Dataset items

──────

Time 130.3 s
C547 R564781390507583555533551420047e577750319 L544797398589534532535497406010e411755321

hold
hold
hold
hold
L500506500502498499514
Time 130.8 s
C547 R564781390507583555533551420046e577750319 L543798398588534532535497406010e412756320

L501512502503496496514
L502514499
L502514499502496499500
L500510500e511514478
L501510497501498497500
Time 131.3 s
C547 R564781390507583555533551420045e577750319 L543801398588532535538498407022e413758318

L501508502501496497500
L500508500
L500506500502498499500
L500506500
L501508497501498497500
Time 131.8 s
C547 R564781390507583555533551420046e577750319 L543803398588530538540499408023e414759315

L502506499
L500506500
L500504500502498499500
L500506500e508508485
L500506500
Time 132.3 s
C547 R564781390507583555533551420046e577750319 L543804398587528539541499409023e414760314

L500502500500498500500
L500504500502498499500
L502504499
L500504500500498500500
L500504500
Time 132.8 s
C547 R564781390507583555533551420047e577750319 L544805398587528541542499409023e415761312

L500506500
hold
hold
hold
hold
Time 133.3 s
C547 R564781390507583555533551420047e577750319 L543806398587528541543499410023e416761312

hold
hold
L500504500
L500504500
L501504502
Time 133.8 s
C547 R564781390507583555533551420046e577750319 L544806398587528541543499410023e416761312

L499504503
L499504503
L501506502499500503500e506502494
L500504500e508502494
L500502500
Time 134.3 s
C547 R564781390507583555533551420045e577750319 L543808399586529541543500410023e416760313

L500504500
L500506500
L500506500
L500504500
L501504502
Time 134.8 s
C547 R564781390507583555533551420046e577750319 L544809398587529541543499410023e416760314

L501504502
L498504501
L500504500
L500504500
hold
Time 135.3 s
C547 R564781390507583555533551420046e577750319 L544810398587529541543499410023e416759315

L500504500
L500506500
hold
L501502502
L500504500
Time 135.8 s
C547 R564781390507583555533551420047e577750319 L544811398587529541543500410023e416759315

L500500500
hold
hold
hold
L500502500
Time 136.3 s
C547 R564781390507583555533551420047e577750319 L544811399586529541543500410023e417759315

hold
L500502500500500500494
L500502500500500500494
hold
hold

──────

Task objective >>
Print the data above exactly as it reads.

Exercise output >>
Time 130.3 s
C547 R564781390507583555533551420047e577750319 L544797398589534532535497406010e411755321

hold
hold
hold
hold
L500506500502498499514
Time 130.8 s
C547 R564781390507583555533551420046e577750319 L543798398588534532535497406010e412756320

L501512502503496496514
L502514499
L502514499502496499500
L500510500e511514478
L501510497501498497500
Time 131.3 s
C547 R564781390507583555533551420045e577750319 L543801398588532535538498407022e413758318

L501508502501496497500
L500508500
L500506500502498499500
L500506500
L501508497501498497500
Time 131.8 s
C547 R564781390507583555533551420046e577750319 L543803398588530538540499408023e414759315

L502506499
L500506500
L500504500502498499500
L500506500e508508485
L500506500
Time 132.3 s
C547 R564781390507583555533551420046e577750319 L543804398587528539541499409023e414760314

L500502500500498500500
L500504500502498499500
L502504499
L500504500500498500500
L500504500
Time 132.8 s
C547 R564781390507583555533551420047e577750319 L544805398587528541542499409023e415761312

L500506500
hold
hold
hold
hold
Time 133.3 s
C547 R564781390507583555533551420047e577750319 L543806398587528541543499410023e416761312

hold
hold
L500504500
L500504500
L501504502
Time 133.8 s
C547 R564781390507583555533551420046e577750319 L544806398587528541543499410023e416761312

L499504503
L499504503
L501506502499500503500e506502494
L500504500e508502494
L500502500
Time 134.3 s
C547 R564781390507583555533551420045e577750319 L543808399586529541543500410023e416760313

L500504500
L500506500
L500506500
L500504500
L501504502
Time 134.8 s
C547 R564781390507583555533551420046e577750319 L544809398587529541543499410023e416760314

L501504502
L498504501
L500504500
L500504500
hold
Time 135.3 s
C547 R564781390507583555533551420046e577750319 L544810398587529541543499410023e416759315

L500504500
L500506500
hold
L501502502
L500504500
Time 135.8 s
C547 R564781390507583555533551420047e577750319 L544811398587529541543500410023e416759315

L500500500
hold
hold
hold
L500502500
Time 136.3 s
C547 R564781390507583555533551420047e577750319 L544811399586529541543500410023e417759315

hold
L500502500500500500494
L500502500500500500494
hold
hold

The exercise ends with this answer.